Chinese President Xi Jinping attends a small-range meeting during the 17th meeting of Council of Heads of State of the Shanghai Cooperation Organization (SCO) in Astana, Kazakhstan, June 9, 2017. (Xinhua/Pang Xinglei)
The Shanghai Cooperation Organization's (SCO) first-ever membership expansion demonstrated its strategic value in boosting international security and common development, officials and experts have said.
With the accession of India and Pakistan at the 17th SCO summit in Astana, the SCO covers three-fifths of Eurasia, and has nearly half the world population.
As a driving force in regional security and stability, the SCO has made security cooperation a priority since its founding in 2001. The expansion will improve its potential for cooperation and representation and boost international security and stability.
"The expansion is a historic moment for the SCO and relations between Eurasian countries," Dmitry Mezentsev, former secretary general of the SCO, told Xinhua.
Mezentsev said it would produce far-reaching influence for the international agenda, vigorously boost international security and stability and help resolve problems in the Eurasian region.
Under the "Shanghai Spirit" of mutual trust, mutual benefit, equality, consultation, respect for cultural diversity and pursuit of common development, the SCO has made remarkable achievements in battling terrorism, extremism and separatism.
"The SCO has played an exemplary role in building a new type of international relations featuring win-win cooperation over the past 16 years since its founding," said Sun Zhuangzhi, secretary-general of the SCO Research Center affiliated to the Chinese Academy of Social Sciences.

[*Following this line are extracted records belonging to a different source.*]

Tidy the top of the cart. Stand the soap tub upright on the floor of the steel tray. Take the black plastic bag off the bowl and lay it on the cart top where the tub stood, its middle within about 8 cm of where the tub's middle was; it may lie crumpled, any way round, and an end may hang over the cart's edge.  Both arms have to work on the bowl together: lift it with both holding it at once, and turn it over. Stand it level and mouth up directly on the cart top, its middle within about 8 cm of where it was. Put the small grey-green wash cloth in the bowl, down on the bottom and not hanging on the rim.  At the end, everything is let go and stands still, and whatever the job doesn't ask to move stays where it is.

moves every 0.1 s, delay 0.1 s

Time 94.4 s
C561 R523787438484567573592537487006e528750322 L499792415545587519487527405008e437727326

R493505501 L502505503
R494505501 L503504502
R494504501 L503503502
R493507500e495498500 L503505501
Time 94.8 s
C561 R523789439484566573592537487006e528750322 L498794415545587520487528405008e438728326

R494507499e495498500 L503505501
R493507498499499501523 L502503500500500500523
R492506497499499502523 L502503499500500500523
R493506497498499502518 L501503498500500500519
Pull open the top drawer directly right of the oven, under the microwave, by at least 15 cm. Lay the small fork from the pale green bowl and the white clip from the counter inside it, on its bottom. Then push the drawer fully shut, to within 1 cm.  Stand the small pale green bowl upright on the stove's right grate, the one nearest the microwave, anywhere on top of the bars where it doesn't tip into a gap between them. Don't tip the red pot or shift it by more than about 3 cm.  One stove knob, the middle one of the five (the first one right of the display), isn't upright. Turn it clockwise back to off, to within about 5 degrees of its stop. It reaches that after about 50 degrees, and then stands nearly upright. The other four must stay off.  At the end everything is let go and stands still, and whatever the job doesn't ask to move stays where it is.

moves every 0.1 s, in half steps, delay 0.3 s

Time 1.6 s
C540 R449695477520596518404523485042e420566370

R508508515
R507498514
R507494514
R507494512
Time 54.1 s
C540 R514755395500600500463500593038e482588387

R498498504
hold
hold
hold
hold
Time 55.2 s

Sun's remarks were echoed by Jiang Yi, a researcher with the Institute of Russian, Eastern European, Central Asian Studies under the Chinese Academy of Social Sciences, saying that the SCO had taken the lead in building new international relations, particular in resolving deep-rooted historical problems and creating a new consensus.
"The SCO expansion indicates that the 'Shanghai Spirit' has been recognized by more and more countries and that it has a bigger appeal in regional cooperation," Jiang said.
Noting that Pakistan is located at a strategic position along the Belt and Road, while India is one the fastest growing economies in the world, Jiang said the expansion came at the right time, with southern Asian countries looking to tackle terrorism.
China, as a staunch supporter and facilitator of the SCO framework, has played a positive role in the development of the mechanism.
Currently, China is committed to building a new type of international relation featuring win-win cooperation. The Belt and Road Initiative has engaged more than 100 countries and international organizations since it was proposed in 2013 and has already made great progress.
The initiative aims to build a trade and infrastructure network connecting Asia with Europe and Africa along and beyond the ancient Silk Road trade routes.
Meanwhile, China invested a total of 51.1 billion U.S. dollars in Belt and Road countries from autumn 2013 to July 2016, accounting for 12 percent of its total outbound direct investment.
Security and stability are the basis of economic cooperation among SCO member states, Jiang noted, adding that SCO expansion would help the alignment of China's Belt and Road Initiative with the development strategies of other SCO member states.
As China assumes the SCO rotating presidency after the Astana summit, Jiang said that further development of the SCO would be conducive to establishing a fairer and more reasonable international order.
Before the accession of India and Pakistan, the SCO covered China, Russia, Kazakhstan, Kyrgyzstan, Tajikistan and Uzbekistan.